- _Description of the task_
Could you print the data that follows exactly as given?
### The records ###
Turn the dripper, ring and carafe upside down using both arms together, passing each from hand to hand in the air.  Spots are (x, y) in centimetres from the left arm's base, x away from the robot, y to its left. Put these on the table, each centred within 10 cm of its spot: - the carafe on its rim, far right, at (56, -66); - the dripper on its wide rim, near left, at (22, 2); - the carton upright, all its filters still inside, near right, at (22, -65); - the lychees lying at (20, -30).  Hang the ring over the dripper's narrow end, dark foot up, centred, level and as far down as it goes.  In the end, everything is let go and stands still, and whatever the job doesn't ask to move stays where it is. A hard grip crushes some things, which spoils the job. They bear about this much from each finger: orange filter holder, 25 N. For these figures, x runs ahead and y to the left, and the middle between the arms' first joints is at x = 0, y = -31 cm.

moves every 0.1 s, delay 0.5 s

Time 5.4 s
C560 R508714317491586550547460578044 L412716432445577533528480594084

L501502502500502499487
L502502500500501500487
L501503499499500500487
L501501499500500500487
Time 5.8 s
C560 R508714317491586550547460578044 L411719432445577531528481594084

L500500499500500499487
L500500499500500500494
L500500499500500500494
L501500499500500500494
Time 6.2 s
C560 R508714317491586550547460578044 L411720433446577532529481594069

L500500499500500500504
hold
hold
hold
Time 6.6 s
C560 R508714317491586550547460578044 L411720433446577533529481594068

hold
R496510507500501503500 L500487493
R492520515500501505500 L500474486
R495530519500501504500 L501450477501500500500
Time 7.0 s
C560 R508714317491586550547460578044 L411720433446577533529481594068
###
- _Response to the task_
Turn the dripper, ring and carafe upside down using both arms together, passing each from hand to hand in the air.  Spots are (x, y) in centimetres from the left arm's base, x away from the robot, y to its left. Put these on the table, each centred within 10 cm of its spot: - the carafe on its rim, far right, at (56, -66); - the dripper on its wide rim, near left, at (22, 2); - the carton upright, all its filters still inside, near right, at (22, -65); - the lychees lying at (20, -30).  Hang the ring over the dripper's narrow end, dark foot up, centred, level and as far down as it goes.  In the end, everything is let go and stands still, and whatever the job doesn't ask to move stays where it is. A hard grip crushes some things, which spoils the job. They bear about this much from each finger: orange filter holder, 25 N. For these figures, x runs ahead and y to the left, and the middle between the arms' first joints is at x = 0, y = -31 cm.

moves every 0.1 s, delay 0.5 s

Time 5.4 s
C560 R508714317491586550547460578044 L412716432445577533528480594084

L501502502500502499487
L502502500500501500487
L501503499499500500487
L501501499500500500487
Time 5.8 s
C560 R508714317491586550547460578044 L411719432445577531528481594084

L500500499500500499487
L500500499500500500494
L500500499500500500494
L501500499500500500494
Time 6.2 s
C560 R508714317491586550547460578044 L411720433446577532529481594069

L500500499500500500504
hold
hold
hold
Time 6.6 s
C560 R508714317491586550547460578044 L411720433446577533529481594068

hold
R496510507500501503500 L500487493
R492520515500501505500 L500474486
R495530519500501504500 L501450477501500500500
Time 7.0 s
C560 R508714317491586550547460578044 L411720433446577533529481594068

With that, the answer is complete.